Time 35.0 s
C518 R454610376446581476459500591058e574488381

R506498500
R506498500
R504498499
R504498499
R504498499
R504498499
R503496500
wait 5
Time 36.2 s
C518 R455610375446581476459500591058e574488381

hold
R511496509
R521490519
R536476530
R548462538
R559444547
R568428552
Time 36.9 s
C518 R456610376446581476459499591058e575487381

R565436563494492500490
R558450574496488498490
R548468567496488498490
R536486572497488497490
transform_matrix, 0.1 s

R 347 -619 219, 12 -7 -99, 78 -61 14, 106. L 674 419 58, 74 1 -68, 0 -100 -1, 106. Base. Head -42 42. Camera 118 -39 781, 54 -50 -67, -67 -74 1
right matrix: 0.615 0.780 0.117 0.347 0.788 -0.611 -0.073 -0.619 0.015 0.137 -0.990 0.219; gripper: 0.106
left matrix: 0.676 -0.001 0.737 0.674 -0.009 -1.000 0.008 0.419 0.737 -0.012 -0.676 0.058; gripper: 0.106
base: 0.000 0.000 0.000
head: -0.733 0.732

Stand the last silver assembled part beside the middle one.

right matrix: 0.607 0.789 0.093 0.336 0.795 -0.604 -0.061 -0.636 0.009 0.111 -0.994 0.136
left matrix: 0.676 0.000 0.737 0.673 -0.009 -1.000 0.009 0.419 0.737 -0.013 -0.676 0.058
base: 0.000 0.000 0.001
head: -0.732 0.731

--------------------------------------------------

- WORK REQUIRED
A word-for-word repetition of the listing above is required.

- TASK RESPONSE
Time 35.0 s
C518 R454610376446581476459500591058e574488381

R506498500
R506498500
R504498499
R504498499
R504498499
R504498499
R503496500
wait 5
Time 36.2 s
C518 R455610375446581476459500591058e574488381

hold
R511496509
R521490519
R536476530
R548462538
R559444547
R568428552
Time 36.9 s
C518 R456610376446581476459499591058e575487381

R565436563494492500490
R558450574496488498490
R548468567496488498490
R536486572497488497490
transform_matrix, 0.1 s

R 347 -619 219, 12 -7 -99, 78 -61 14, 106. L 674 419 58, 74 1 -68, 0 -100 -1, 106. Base. Head -42 42. Camera 118 -39 781, 54 -50 -67, -67 -74 1
right matrix: 0.615 0.780 0.117 0.347 0.788 -0.611 -0.073 -0.619 0.015 0.137 -0.990 0.219; gripper: 0.106
left matrix: 0.676 -0.001 0.737 0.674 -0.009 -1.000 0.008 0.419 0.737 -0.012 -0.676 0.058; gripper: 0.106
base: 0.000 0.000 0.000
head: -0.733 0.732

Stand the last silver assembled part beside the middle one.

right matrix: 0.607 0.789 0.093 0.336 0.795 -0.604 -0.061 -0.636 0.009 0.111 -0.994 0.136
left matrix: 0.676 0.000 0.737 0.673 -0.009 -1.000 0.009 0.419 0.737 -0.013 -0.676 0.058
base: 0.000 0.000 0.001
head: -0.732 0.731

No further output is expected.